Rupa P, Nakamura S, Mine Y
Department of Food Science, University of Guelph, Guelph, ON, Canada N1G 2W1.
Clin Exp Allergy. 2007 Jun;37(6):918-28. doi: 10.1111/j.1365-2222.2007.02720.x.
Food allergies are on the rise and it is estimated that in North America, 8% of the children and 4% of the adults have food allergies. Food allergies tend to occur more often in children than in adults due to their immature digestive and immune systems. Hen's egg is among the most common cause of food-induced allergic reactions in North America.
The present study was undertaken to investigate the role of N-glycans of the third domain of ovomucoid in IgE binding and modulation of allergen-specific immune response in BALB/c mice.
The cDNA encoding the third domain of ovomucoid was inserted into the yeast genome and expressed in Pichia pastoris X-33 cells, under the control of the glyceraldehyde-3-phosphate (GAP) dehydrogenase promoter for constitutive expression to obtain a post-translationally modified and functionally active ovomucoid third domain. Upon expression, the protein was secreted into the extracellular medium and was purified by size exclusion chromatography. The recombinant protein was produced at 10 mg/L of the culture supernatant. BALB/c mice were sensitized with the recombinant and native forms of glycosylated ovomucoid third domain antigen. The allergic response of the native and the recombinant glycosylated forms of ovomucoid third domain antigens were compared using antibody and cytokine measurements.

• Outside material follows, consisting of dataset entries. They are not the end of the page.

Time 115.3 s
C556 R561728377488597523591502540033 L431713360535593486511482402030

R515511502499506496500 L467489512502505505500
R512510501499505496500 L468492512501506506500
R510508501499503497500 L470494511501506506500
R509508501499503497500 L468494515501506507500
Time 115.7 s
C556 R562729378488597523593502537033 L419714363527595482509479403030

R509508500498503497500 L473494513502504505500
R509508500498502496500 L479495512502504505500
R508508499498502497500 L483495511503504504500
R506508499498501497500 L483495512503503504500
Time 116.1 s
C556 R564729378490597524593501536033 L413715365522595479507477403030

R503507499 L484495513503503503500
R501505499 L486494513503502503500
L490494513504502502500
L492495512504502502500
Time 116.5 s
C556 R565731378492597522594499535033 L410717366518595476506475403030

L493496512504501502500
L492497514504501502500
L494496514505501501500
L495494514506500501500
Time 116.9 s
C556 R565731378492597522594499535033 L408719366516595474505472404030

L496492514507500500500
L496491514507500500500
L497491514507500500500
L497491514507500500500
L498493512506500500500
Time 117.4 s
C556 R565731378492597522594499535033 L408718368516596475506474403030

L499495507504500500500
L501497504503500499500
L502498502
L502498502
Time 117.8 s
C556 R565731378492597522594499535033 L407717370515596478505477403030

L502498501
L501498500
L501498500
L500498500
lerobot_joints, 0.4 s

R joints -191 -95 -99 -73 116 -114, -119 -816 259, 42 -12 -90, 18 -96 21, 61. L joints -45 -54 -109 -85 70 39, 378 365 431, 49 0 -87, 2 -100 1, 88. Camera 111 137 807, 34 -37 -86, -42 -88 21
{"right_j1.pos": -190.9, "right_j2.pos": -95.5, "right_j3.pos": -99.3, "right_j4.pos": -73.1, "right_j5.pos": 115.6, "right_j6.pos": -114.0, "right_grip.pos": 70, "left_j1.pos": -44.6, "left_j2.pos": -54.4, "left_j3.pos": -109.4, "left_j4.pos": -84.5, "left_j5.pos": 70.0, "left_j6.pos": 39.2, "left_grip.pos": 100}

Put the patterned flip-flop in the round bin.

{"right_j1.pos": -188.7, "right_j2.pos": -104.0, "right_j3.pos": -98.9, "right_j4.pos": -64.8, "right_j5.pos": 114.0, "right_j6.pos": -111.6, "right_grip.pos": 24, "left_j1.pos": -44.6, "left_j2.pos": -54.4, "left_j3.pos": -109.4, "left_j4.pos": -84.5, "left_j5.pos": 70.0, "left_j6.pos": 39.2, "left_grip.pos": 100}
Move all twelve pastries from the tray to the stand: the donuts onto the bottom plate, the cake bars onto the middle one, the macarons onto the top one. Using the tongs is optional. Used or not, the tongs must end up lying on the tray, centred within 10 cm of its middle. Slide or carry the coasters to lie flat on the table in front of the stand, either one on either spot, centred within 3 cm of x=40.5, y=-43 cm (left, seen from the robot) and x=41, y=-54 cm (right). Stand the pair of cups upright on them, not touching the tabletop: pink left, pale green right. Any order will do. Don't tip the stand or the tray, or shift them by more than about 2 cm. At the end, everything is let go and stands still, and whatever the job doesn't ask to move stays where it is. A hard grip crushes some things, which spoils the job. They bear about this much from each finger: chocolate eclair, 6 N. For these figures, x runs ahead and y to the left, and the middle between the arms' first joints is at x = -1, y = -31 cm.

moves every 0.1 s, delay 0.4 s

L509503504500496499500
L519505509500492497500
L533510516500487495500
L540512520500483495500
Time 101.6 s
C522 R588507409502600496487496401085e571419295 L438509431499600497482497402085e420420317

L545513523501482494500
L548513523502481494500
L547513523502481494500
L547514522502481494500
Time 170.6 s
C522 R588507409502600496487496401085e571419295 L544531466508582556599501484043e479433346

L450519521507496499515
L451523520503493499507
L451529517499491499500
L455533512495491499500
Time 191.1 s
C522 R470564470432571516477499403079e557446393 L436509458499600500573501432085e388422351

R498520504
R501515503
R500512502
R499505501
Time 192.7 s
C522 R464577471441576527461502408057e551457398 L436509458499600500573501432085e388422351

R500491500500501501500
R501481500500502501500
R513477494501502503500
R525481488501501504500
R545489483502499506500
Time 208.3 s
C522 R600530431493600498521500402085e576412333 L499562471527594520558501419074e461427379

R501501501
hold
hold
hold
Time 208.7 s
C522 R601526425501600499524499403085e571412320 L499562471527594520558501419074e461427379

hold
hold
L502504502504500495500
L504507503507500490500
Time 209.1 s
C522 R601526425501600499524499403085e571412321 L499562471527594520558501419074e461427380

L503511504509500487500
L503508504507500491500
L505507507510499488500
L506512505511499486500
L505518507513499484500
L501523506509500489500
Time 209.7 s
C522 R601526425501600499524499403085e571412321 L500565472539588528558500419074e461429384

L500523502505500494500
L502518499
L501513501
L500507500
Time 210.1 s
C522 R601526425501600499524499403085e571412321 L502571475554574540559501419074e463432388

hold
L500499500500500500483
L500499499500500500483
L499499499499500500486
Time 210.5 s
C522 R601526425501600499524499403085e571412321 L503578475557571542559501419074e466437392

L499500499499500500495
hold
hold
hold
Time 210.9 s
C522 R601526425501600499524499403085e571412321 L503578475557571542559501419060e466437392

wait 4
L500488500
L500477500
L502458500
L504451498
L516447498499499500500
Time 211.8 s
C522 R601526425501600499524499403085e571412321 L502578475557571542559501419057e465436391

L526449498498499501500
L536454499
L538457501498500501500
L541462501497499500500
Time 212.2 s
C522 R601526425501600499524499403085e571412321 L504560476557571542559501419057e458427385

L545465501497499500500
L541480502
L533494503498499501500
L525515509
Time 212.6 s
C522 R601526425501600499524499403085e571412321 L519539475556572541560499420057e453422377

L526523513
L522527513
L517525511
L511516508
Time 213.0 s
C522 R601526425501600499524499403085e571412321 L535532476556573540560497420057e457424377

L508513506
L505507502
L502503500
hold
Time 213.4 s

ELISA tests indicated a significant decrease in specific IgE antibodies to the recombinant N-linked glycosylated form (P-Gly), when compared with the native glycosylated form (DIII+) using mice sera. Immunization with P-Gly induced the production of IFN-gamma [T-helper type 1 (Th1) response] and lowered the production of IL-4 (Th2 response), and a skewed balance towards the Th1 cytokine demonstrated that P-Gly has a modulating ability on Th1/Th2 balance to down-regulate Th2 response. Furthermore, N-linked glycan (N28) in the third domain of ovomucoid was shown to be associated with suppression of the allergic response.
Therefore, we can conclude that P-Gly facilitates and contributes to the discovery of new molecular target for the development of a safe and specific therapeutic vaccine for the treatment of egg allergy, and oligosaccharides do seem to play a major role in the suppression of IgE-binding activity.
食物过敏的发生率正在上升,据估计,在北美,8%的儿童和4%的成年人患有食物过敏。由于儿童的消化和免疫系统不成熟,食物过敏在儿童中比在成年人中更常见。在北美,鸡蛋是食物诱发过敏反应最常见的原因之一。
本研究旨在探讨卵类黏蛋白第三结构域的N-聚糖在BALB/c小鼠中IgE结合及变应原特异性免疫反应调节中的作用。
将编码卵类黏蛋白第三结构域的cDNA插入酵母基因组,并在甘油醛-3-磷酸(GAP)脱氢酶启动子的控制下在毕赤酵母X-33细胞中表达,以进行组成型表达,从而获得翻译后修饰且具有功能活性的卵类黏蛋白第三结构域。表达后,该蛋白分泌到细胞外培养基中,并通过尺寸排阻色谱法进行纯化。重组蛋白在培养上清液中的产量为10 mg/L。用重组和天然形式的糖基化卵类黏蛋白第三结构域抗原对BALB/c小鼠进行致敏。使用抗体和细胞因子检测比较卵类黏蛋白第三结构域抗原的天然和重组糖基化形式的过敏反应。
ELISA检测表明,与使用小鼠血清的天然糖基化形式(DIII+)相比,重组N-连接糖基化形式(P-Gly)的特异性IgE抗体显著减少。用P-Gly免疫诱导了IFN-γ的产生[1型辅助性T细胞(Th1)反应],并降低了IL-4的产生(Th2反应),向Th1细胞因子的偏向平衡表明P-Gly对Th1/Th2平衡具有调节能力,可下调Th2反应。此外,卵类黏蛋白第三结构域中的N-连接聚糖(N28)被证明与过敏反应的抑制有关。
因此,我们可以得出结论,P-Gly有助于并促进发现用于开发安全、特异性治疗性疫苗治疗鸡蛋过敏的新分子靶点,并且寡糖似乎在抑制IgE结合活性中起主要作用。